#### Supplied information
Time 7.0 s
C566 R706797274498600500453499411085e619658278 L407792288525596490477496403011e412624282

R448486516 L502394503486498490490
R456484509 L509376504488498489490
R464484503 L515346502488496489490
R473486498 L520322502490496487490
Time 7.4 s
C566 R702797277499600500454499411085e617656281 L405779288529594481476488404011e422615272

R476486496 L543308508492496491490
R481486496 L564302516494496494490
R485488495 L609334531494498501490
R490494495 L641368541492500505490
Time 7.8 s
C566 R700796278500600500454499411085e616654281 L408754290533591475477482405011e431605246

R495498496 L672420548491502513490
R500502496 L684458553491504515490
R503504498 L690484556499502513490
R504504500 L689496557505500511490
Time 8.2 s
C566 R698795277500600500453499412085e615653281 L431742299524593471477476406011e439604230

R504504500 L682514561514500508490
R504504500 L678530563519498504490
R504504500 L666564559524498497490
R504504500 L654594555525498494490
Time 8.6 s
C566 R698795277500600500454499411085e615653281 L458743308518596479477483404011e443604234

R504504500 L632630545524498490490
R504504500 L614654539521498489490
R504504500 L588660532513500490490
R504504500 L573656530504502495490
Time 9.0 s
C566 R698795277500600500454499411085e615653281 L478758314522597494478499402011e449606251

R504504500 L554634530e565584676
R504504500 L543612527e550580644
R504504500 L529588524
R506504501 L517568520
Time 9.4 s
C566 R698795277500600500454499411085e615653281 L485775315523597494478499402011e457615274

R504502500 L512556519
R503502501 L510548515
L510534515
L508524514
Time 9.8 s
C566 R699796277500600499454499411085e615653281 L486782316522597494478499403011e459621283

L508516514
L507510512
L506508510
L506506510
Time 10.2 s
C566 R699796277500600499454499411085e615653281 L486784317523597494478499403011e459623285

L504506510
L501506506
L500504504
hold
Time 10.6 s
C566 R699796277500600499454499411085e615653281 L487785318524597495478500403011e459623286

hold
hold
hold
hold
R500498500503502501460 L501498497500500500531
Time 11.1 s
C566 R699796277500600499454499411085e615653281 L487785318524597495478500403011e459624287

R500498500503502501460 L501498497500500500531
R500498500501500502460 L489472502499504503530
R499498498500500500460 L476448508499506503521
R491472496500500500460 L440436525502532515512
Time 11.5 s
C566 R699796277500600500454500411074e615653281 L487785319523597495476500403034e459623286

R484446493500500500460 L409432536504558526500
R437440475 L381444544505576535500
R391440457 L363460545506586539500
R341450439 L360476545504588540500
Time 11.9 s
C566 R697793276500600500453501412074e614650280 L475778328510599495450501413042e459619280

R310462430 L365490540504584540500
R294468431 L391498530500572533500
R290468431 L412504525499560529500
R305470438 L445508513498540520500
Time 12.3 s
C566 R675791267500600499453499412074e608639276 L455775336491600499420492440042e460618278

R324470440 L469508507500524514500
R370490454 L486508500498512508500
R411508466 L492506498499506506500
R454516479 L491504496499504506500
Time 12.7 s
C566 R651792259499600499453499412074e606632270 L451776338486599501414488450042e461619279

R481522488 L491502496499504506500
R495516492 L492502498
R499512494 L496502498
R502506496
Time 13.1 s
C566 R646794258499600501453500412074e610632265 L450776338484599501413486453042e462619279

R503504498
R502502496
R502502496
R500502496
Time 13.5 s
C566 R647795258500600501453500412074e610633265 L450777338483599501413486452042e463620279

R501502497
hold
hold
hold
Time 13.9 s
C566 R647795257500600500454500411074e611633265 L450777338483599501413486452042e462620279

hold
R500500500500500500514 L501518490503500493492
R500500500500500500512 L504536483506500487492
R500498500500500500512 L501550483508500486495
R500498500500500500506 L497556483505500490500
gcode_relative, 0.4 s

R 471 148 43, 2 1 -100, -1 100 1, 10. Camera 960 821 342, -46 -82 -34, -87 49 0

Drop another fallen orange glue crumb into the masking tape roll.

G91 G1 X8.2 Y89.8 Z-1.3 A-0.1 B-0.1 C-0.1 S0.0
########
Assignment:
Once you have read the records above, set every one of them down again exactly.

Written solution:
Time 7.0 s
C566 R706797274498600500453499411085e619658278 L407792288525596490477496403011e412624282

R448486516 L502394503486498490490
R456484509 L509376504488498489490
R464484503 L515346502488496489490
R473486498 L520322502490496487490
Time 7.4 s
C566 R702797277499600500454499411085e617656281 L405779288529594481476488404011e422615272

R476486496 L543308508492496491490
R481486496 L564302516494496494490
R485488495 L609334531494498501490
R490494495 L641368541492500505490
Time 7.8 s
C566 R700796278500600500454499411085e616654281 L408754290533591475477482405011e431605246

R495498496 L672420548491502513490
R500502496 L684458553491504515490
R503504498 L690484556499502513490
R504504500 L689496557505500511490
Time 8.2 s
C566 R698795277500600500453499412085e615653281 L431742299524593471477476406011e439604230

R504504500 L682514561514500508490
R504504500 L678530563519498504490
R504504500 L666564559524498497490
R504504500 L654594555525498494490
Time 8.6 s
C566 R698795277500600500454499411085e615653281 L458743308518596479477483404011e443604234

R504504500 L632630545524498490490
R504504500 L614654539521498489490
R504504500 L588660532513500490490
R504504500 L573656530504502495490
Time 9.0 s
C566 R698795277500600500454499411085e615653281 L478758314522597494478499402011e449606251

R504504500 L554634530e565584676
R504504500 L543612527e550580644
R504504500 L529588524
R506504501 L517568520
Time 9.4 s
C566 R698795277500600500454499411085e615653281 L485775315523597494478499402011e457615274

R504502500 L512556519
R503502501 L510548515
L510534515
L508524514
Time 9.8 s
C566 R699796277500600499454499411085e615653281 L486782316522597494478499403011e459621283

L508516514
L507510512
L506508510
L506506510
Time 10.2 s
C566 R699796277500600499454499411085e615653281 L486784317523597494478499403011e459623285

L504506510
L501506506
L500504504
hold
Time 10.6 s
C566 R699796277500600499454499411085e615653281 L487785318524597495478500403011e459623286

hold
hold
hold
hold
R500498500503502501460 L501498497500500500531
Time 11.1 s
C566 R699796277500600499454499411085e615653281 L487785318524597495478500403011e459624287

R500498500503502501460 L501498497500500500531
R500498500501500502460 L489472502499504503530
R499498498500500500460 L476448508499506503521
R491472496500500500460 L440436525502532515512
Time 11.5 s
C566 R699796277500600500454500411074e615653281 L487785319523597495476500403034e459623286

R484446493500500500460 L409432536504558526500
R437440475 L381444544505576535500
R391440457 L363460545506586539500
R341450439 L360476545504588540500
Time 11.9 s
C566 R697793276500600500453501412074e614650280 L475778328510599495450501413042e459619280

R310462430 L365490540504584540500
R294468431 L391498530500572533500
R290468431 L412504525499560529500
R305470438 L445508513498540520500
Time 12.3 s
C566 R675791267500600499453499412074e608639276 L455775336491600499420492440042e460618278

R324470440 L469508507500524514500
R370490454 L486508500498512508500
R411508466 L492506498499506506500
R454516479 L491504496499504506500
Time 12.7 s
C566 R651792259499600499453499412074e606632270 L451776338486599501414488450042e461619279

R481522488 L491502496499504506500
R495516492 L492502498
R499512494 L496502498
R502506496
Time 13.1 s
C566 R646794258499600501453500412074e610632265 L450776338484599501413486453042e462619279

R503504498
R502502496
R502502496
R500502496
Time 13.5 s
C566 R647795258500600501453500412074e610633265 L450777338483599501413486452042e463620279

R501502497
hold
hold
hold
Time 13.9 s
C566 R647795257500600500454500411074e611633265 L450777338483599501413486452042e462620279

hold
R500500500500500500514 L501518490503500493492
R500500500500500500512 L504536483506500487492
R500498500500500500512 L501550483508500486495
R500498500500500500506 L497556483505500490500
gcode_relative, 0.4 s

R 471 148 43, 2 1 -100, -1 100 1, 10. Camera 960 821 342, -46 -82 -34, -87 49 0

Drop another fallen orange glue crumb into the masking tape roll.

G91 G1 X8.2 Y89.8 Z-1.3 A-0.1 B-0.1 C-0.1 S0.0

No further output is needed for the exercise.